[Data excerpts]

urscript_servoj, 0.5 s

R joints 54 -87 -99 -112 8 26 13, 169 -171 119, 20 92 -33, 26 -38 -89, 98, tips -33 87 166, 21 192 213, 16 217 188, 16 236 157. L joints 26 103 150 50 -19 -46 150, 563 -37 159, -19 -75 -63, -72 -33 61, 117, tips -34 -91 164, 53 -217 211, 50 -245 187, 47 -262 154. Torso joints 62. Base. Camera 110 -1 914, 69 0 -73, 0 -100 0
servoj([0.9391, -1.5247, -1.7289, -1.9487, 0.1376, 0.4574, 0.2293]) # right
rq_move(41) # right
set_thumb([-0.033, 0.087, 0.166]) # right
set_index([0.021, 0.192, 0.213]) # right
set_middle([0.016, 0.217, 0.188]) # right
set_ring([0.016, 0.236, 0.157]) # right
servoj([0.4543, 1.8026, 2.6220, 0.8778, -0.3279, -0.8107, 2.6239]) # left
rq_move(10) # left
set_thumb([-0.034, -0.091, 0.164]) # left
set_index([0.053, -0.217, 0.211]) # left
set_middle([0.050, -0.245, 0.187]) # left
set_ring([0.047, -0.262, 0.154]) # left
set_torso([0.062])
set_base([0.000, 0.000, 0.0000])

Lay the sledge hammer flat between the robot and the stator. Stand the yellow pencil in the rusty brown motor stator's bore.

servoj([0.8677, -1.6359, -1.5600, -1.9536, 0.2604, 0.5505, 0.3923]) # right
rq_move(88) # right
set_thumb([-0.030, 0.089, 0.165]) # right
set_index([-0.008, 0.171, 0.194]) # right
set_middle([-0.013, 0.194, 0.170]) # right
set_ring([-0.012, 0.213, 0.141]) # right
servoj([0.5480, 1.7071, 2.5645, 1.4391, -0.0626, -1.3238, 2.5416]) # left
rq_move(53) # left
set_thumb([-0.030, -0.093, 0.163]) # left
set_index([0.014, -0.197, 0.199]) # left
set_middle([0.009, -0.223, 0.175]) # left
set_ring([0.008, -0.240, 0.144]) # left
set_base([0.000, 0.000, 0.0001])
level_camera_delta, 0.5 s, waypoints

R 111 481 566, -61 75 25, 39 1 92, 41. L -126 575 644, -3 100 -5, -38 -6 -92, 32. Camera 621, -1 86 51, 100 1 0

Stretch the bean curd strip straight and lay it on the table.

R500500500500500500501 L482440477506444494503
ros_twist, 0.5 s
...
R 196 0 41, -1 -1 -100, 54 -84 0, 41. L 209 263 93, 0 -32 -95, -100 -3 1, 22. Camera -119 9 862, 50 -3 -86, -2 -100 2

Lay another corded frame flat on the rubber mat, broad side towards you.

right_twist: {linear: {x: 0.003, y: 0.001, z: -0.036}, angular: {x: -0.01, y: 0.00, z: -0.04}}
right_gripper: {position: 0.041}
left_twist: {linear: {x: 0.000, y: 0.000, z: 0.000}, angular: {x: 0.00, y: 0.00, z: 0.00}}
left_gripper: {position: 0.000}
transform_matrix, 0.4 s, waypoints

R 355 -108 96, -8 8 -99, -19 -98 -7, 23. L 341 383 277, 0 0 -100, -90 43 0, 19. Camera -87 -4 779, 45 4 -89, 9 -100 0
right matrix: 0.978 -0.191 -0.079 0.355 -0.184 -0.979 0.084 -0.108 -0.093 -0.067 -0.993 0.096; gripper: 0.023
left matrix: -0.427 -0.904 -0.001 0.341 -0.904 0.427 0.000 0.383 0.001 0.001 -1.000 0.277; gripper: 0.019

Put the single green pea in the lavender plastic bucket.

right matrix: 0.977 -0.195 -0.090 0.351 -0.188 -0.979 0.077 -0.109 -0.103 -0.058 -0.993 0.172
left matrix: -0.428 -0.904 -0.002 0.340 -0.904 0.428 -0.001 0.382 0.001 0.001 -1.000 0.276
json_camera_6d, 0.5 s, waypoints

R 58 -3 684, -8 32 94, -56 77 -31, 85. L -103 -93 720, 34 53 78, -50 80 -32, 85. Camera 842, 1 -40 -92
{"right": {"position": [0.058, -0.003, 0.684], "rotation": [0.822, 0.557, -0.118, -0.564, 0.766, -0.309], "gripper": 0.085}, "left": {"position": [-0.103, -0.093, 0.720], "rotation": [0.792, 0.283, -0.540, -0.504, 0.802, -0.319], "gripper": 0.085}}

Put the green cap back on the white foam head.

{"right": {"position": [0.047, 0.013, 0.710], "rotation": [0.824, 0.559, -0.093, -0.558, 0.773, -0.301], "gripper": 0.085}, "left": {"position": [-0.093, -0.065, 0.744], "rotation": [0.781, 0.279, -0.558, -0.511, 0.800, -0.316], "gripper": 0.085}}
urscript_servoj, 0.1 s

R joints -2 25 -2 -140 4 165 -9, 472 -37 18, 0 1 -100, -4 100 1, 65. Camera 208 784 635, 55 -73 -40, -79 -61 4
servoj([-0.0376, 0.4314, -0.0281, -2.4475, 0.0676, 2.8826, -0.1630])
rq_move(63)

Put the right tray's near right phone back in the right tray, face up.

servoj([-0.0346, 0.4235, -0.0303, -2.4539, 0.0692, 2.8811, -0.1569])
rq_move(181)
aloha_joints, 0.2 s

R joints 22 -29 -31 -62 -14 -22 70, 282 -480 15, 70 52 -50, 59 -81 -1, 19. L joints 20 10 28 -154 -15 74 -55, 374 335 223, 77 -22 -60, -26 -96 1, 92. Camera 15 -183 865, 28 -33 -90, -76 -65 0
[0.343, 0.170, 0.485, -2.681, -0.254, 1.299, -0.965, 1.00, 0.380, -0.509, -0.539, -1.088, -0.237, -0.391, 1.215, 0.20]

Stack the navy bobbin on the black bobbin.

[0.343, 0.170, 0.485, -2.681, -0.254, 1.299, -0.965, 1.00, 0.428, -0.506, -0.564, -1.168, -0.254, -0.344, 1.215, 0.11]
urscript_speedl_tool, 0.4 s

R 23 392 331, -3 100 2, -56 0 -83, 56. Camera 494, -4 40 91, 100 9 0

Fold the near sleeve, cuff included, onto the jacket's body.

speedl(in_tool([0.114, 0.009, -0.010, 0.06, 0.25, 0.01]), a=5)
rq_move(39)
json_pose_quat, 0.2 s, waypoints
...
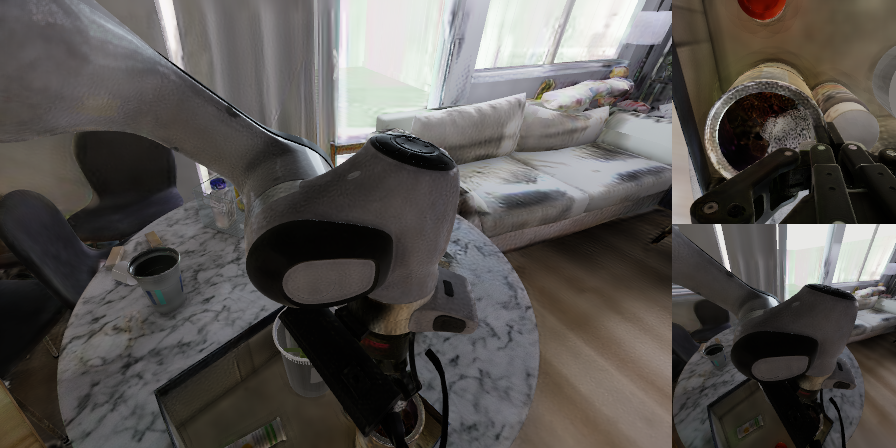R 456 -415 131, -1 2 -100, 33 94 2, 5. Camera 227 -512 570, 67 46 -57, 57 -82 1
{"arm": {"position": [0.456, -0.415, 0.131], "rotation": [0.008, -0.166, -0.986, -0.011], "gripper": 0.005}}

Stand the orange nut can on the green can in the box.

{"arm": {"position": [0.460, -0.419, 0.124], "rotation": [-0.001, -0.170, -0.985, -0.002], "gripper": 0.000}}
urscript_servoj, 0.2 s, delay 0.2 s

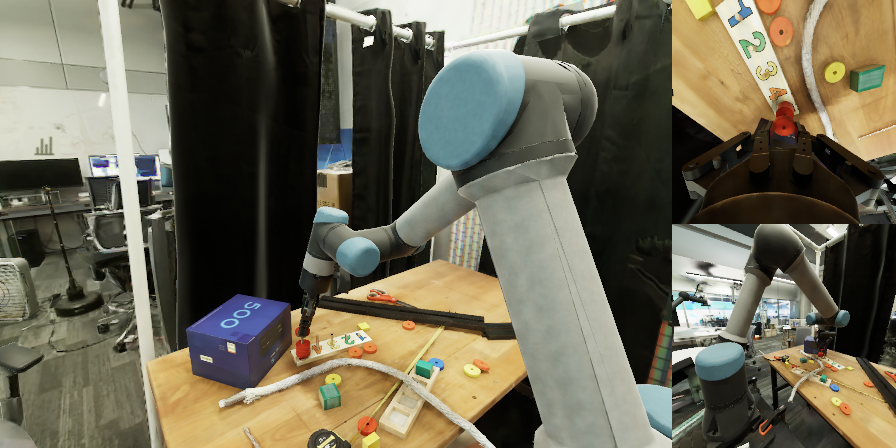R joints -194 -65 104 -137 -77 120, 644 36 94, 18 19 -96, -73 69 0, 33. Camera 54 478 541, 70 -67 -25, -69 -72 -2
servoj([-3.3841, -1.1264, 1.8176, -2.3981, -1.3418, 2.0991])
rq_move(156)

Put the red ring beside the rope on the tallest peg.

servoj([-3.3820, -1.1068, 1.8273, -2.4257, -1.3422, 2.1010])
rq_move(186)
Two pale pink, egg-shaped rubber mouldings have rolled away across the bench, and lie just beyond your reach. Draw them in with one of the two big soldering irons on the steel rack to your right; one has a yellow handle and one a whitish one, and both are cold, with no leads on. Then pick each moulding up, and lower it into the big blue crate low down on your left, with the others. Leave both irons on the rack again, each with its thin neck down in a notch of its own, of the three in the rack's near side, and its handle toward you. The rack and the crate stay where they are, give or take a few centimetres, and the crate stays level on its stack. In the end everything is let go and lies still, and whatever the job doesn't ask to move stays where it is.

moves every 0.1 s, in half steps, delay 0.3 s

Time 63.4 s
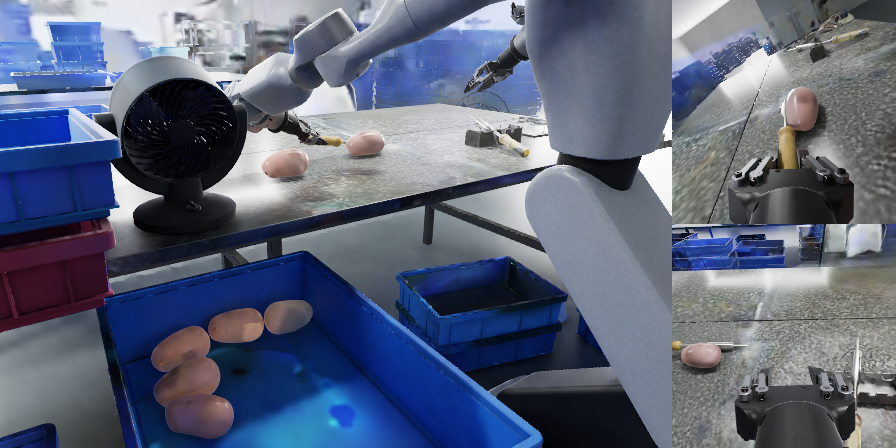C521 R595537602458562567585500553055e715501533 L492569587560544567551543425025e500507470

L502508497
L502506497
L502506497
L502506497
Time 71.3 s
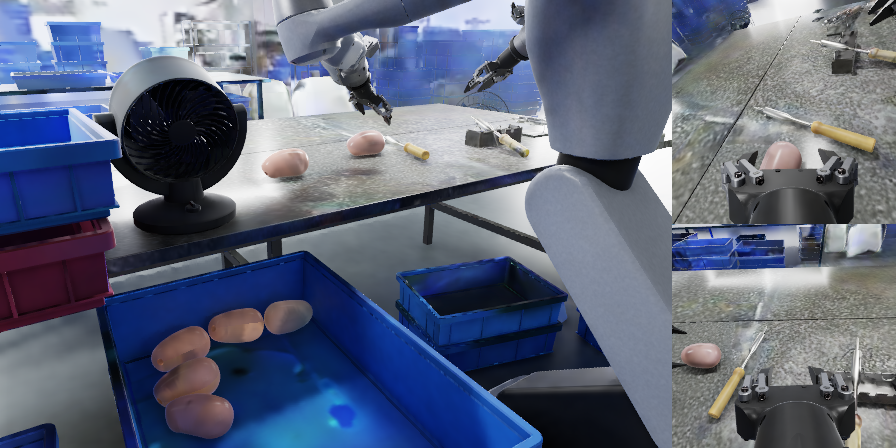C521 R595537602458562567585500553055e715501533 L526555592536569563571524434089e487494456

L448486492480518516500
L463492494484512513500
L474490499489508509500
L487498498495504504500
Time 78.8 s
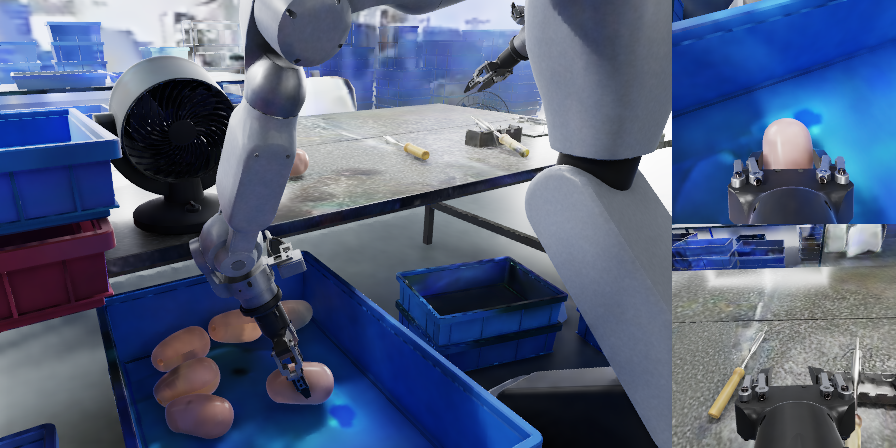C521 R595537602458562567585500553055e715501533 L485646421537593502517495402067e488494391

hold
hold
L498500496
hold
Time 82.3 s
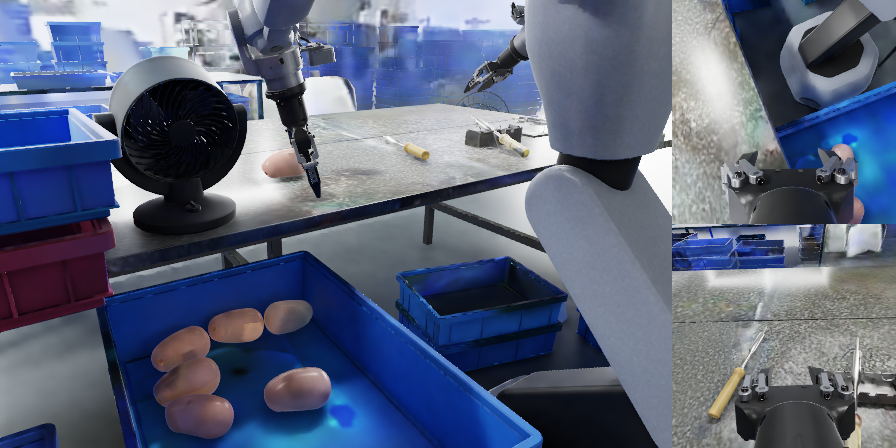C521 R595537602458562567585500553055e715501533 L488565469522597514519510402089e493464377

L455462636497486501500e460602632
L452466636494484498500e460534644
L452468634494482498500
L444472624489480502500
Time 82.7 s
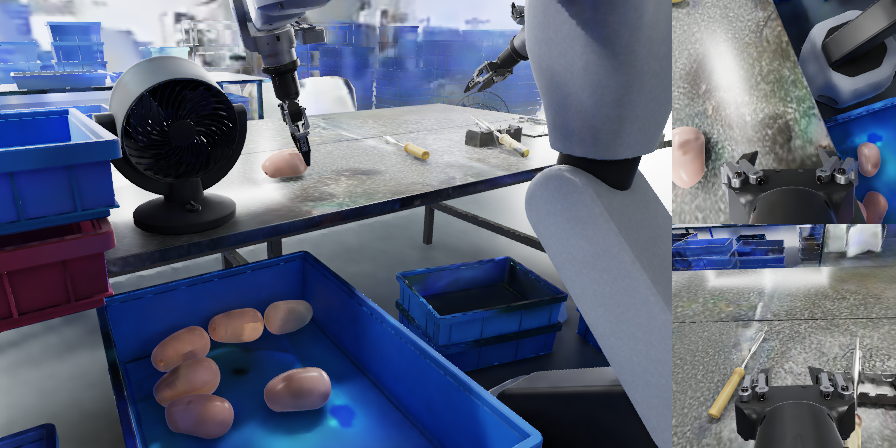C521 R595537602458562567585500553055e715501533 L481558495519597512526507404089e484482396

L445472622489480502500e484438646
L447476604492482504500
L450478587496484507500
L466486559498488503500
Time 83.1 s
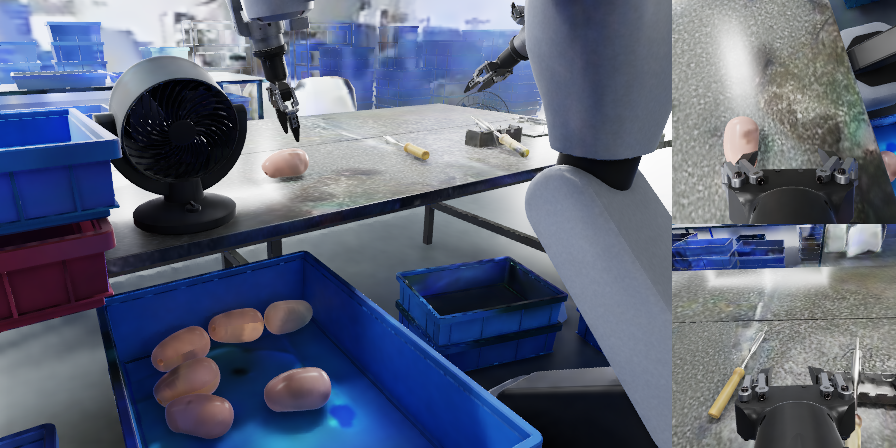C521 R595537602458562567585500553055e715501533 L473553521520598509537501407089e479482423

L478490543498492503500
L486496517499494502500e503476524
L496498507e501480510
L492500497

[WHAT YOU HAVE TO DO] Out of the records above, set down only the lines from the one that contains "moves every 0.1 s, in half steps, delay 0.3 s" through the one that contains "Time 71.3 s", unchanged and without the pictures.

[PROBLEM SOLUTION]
moves every 0.1 s, in half steps, delay 0.3 s

Time 63.4 s
C521 R595537602458562567585500553055e715501533 L492569587560544567551543425025e500507470

L502508497
L502506497
L502506497
L502506497
Time 71.3 s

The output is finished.